To her credit and Joss’s relief, Kat didn’t follow him inside. There was also no sign of the other Slayers as he rummaged through the medicine cabinet, looking for something to clean and cover his wounds. After knocking over several jars, bottles, and small boxes, he located a small tin of Band-Aids, a tube of Neosporin, and a little brown bottle labeled IODINE. Part of him was almost certain the Neosporin would be the right choice for all of his scrapes and cuts, but he could vaguely recall his mother using iodine on his knee when he’d scraped it learning to ride his bike a few years before. After putting everything neatly away, he left his choices on the counter, and took a long, hot shower. The water burned on his skin and felt like knives on his wounds, but it was healing somehow to feel that pain. Maybe there was something to that whole purification ritual after all. Maybe Joss was learning the right way to be, and in that, he might just find the strength to go on, and to find peace.
After he was clean, he turned off the water and stepped out of the shower, patted himself dry ever so carefully, ever so gently, and slipped his boxers back on. Then, loading his arms with his dirty clothes and medical equipment, he moved silently through the dark house and up the stairs to his room, where he changed into some fresh pajama bottoms and began cleaning his wounds. With a growling curse, he learned very quickly that iodine might clean your wounds, but it also feels like acid is eating its way through your flesh. Not to mention the delightful added bonus of dyeing your skin bright orange. With a grumble, he tossed the small brown bottle into the wastebasket and reached for the Neosporin. Gently applying it to the scrapes and cuts on his legs, arms, and chest, Joss counted to himself. Forty-three. There were forty-three visible wounds that he could find on his body, and who knows how many more on his back.
And every one was worth it. Each scar, each bruise was simply a check mark on the list of things it took to become a Slayer. Joss was determined to move down that list as quickly as possible and to grit his teeth through every pain.
There came a soft tap on his door and Joss lifted his head, speaking just as softly as the sound that had invaded his nurse work. “Come in.”
Sirus pushed the door open and poked his head inside, his eyes moving quickly over Joss’s injuries. “Kat mentioned you weren’t feeling well. I thought maybe you could use some assistance.”
Joss tightened his jaw.
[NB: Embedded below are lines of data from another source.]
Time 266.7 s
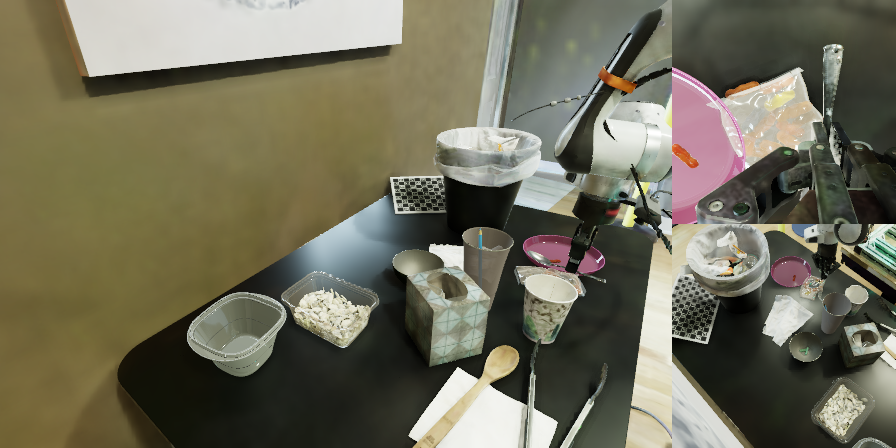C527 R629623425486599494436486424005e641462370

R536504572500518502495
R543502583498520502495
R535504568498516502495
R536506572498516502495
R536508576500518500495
He didn’t want anyone’s help. In fact, all he wanted was to show his uncle that he was perfectly capable of taking care of himself, even after taking a beating like that. “No thanks. I’ve got it.”
A look of immediate doubt crossed Sirus’s eyes, but he didn’t give voice to it. He merely asked, “You were out all day without any breaks. Are you hungry?”
Moments later, Joss was at the dining table, where Sirus had placed a large bowl of chili in front of him. He may be perfectly capable of tending his own wounds, but the fact was that Joss hadn’t eaten anything since early that morning, and his stomach had been rumbling its protests all day.